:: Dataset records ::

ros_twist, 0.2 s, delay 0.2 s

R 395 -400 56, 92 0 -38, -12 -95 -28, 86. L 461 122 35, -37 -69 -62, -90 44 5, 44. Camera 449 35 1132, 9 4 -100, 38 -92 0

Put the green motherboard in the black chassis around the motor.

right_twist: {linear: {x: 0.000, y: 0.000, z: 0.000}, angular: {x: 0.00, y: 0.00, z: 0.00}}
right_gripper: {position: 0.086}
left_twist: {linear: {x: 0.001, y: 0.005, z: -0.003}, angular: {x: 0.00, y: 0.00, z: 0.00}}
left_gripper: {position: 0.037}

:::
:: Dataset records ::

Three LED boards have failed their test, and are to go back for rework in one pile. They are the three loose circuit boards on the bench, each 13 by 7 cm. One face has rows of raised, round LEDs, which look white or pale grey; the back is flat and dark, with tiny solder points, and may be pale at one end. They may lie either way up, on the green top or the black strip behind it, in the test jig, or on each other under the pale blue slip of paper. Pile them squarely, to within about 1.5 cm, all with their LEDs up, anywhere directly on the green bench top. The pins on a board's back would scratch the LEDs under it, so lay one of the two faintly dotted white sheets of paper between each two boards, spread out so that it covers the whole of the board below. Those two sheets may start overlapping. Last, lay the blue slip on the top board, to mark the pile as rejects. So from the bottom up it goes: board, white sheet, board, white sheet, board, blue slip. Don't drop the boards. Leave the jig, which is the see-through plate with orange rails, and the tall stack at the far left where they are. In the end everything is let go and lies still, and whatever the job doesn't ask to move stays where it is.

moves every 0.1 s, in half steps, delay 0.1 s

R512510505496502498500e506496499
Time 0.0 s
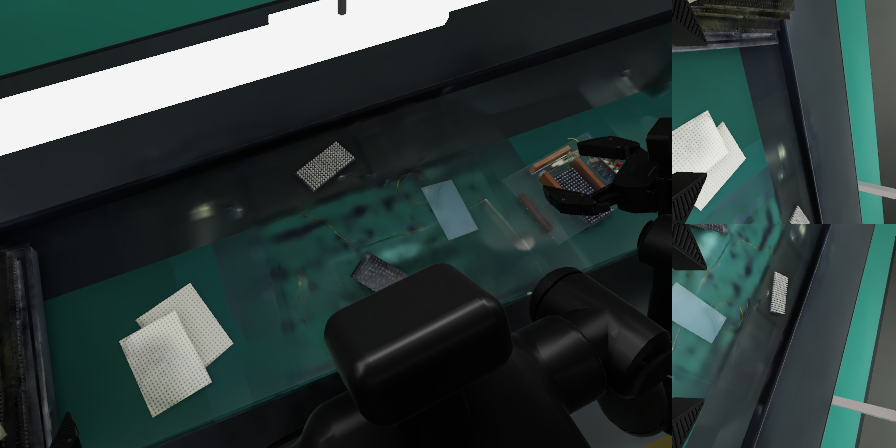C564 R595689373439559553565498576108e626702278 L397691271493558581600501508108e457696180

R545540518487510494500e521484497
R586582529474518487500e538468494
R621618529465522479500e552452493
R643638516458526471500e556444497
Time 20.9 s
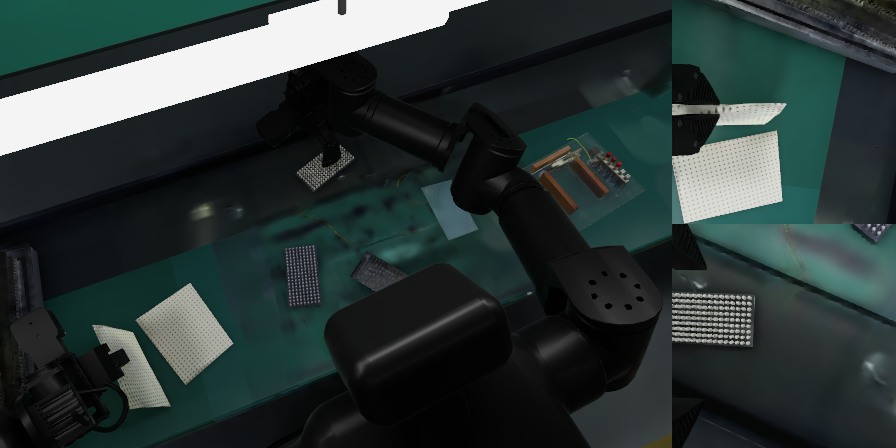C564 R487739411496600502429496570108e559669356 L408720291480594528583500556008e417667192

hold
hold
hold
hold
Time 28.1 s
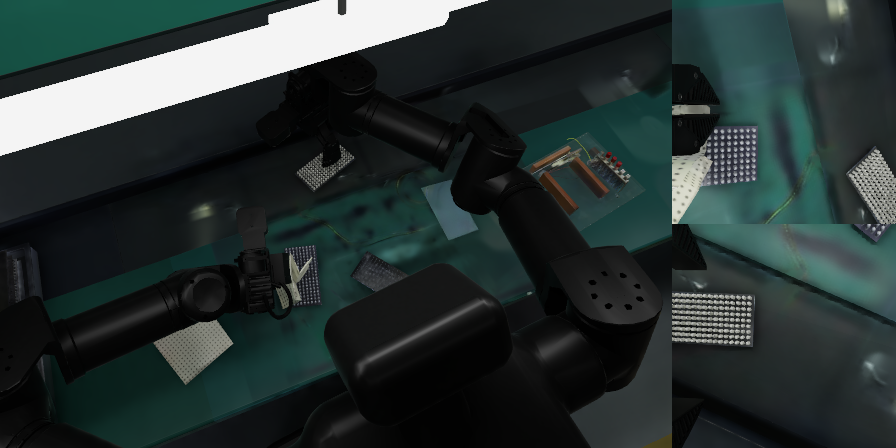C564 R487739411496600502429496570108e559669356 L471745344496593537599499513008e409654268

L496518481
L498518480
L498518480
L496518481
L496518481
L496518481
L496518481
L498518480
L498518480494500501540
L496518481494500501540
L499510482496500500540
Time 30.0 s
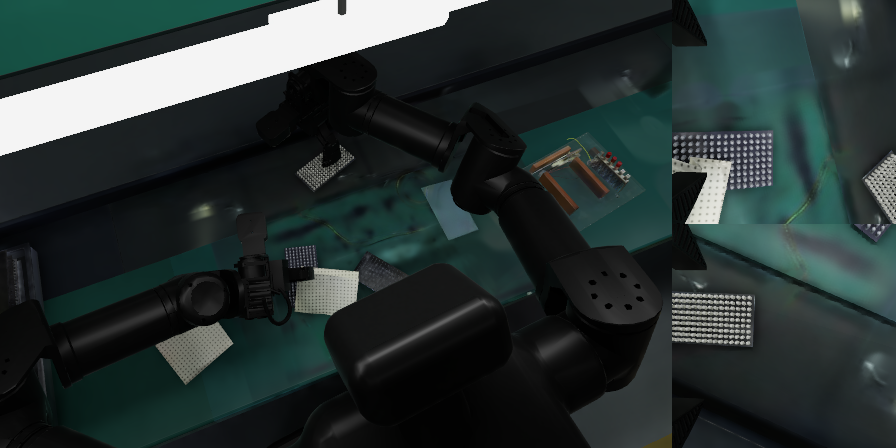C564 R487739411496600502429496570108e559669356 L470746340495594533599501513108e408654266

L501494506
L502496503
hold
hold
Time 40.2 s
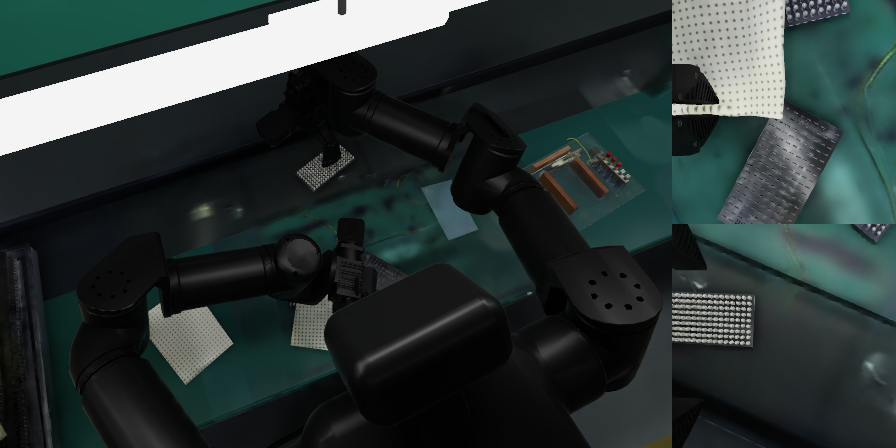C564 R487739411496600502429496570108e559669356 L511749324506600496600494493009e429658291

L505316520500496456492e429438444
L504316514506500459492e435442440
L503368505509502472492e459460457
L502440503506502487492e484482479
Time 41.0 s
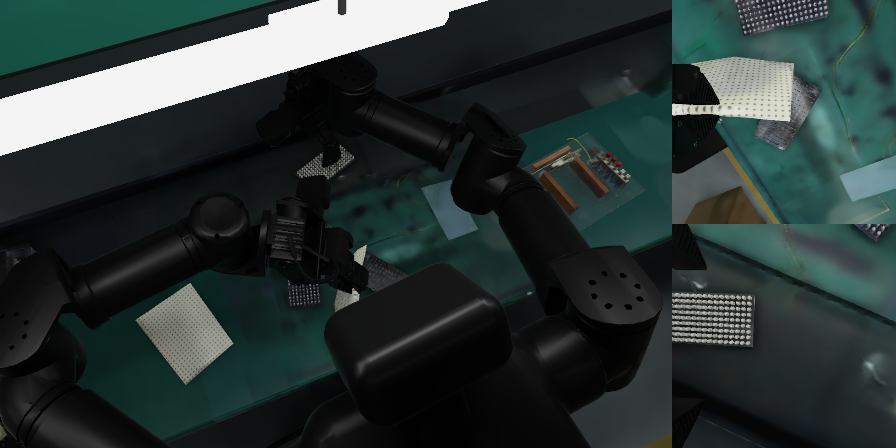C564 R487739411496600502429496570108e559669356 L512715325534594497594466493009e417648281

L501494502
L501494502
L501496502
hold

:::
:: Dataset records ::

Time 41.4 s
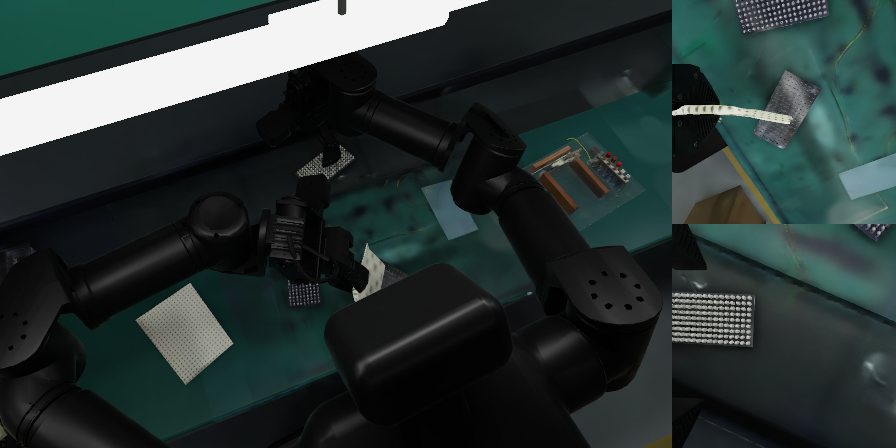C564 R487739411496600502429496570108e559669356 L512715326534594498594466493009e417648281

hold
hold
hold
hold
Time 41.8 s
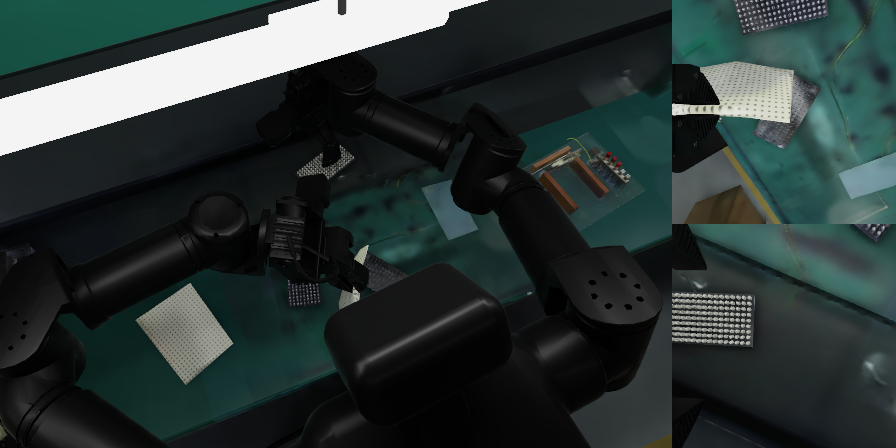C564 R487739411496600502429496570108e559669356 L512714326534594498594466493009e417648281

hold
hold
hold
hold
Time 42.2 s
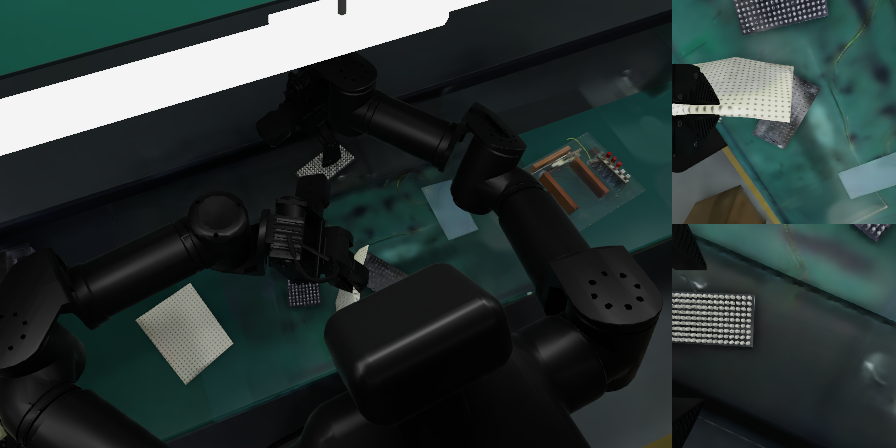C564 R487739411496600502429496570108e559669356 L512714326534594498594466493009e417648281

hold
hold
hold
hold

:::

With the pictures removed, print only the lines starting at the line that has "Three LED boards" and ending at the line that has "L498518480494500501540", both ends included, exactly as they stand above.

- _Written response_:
Three LED boards have failed their test, and are to go back for rework in one pile. They are the three loose circuit boards on the bench, each 13 by 7 cm. One face has rows of raised, round LEDs, which look white or pale grey; the back is flat and dark, with tiny solder points, and may be pale at one end. They may lie either way up, on the green top or the black strip behind it, in the test jig, or on each other under the pale blue slip of paper. Pile them squarely, to within about 1.5 cm, all with their LEDs up, anywhere directly on the green bench top. The pins on a board's back would scratch the LEDs under it, so lay one of the two faintly dotted white sheets of paper between each two boards, spread out so that it covers the whole of the board below. Those two sheets may start overlapping. Last, lay the blue slip on the top board, to mark the pile as rejects. So from the bottom up it goes: board, white sheet, board, white sheet, board, blue slip. Don't drop the boards. Leave the jig, which is the see-through plate with orange rails, and the tall stack at the far left where they are. In the end everything is let go and lies still, and whatever the job doesn't ask to move stays where it is.

moves every 0.1 s, in half steps, delay 0.1 s

R512510505496502498500e506496499
Time 0.0 s
C564 R595689373439559553565498576108e626702278 L397691271493558581600501508108e457696180

R545540518487510494500e521484497
R586582529474518487500e538468494
R621618529465522479500e552452493
R643638516458526471500e556444497
Time 20.9 s
C564 R487739411496600502429496570108e559669356 L408720291480594528583500556008e417667192

hold
hold
hold
hold
Time 28.1 s
C564 R487739411496600502429496570108e559669356 L471745344496593537599499513008e409654268

L496518481
L498518480
L498518480
L496518481
L496518481
L496518481
L496518481
L498518480
L498518480494500501540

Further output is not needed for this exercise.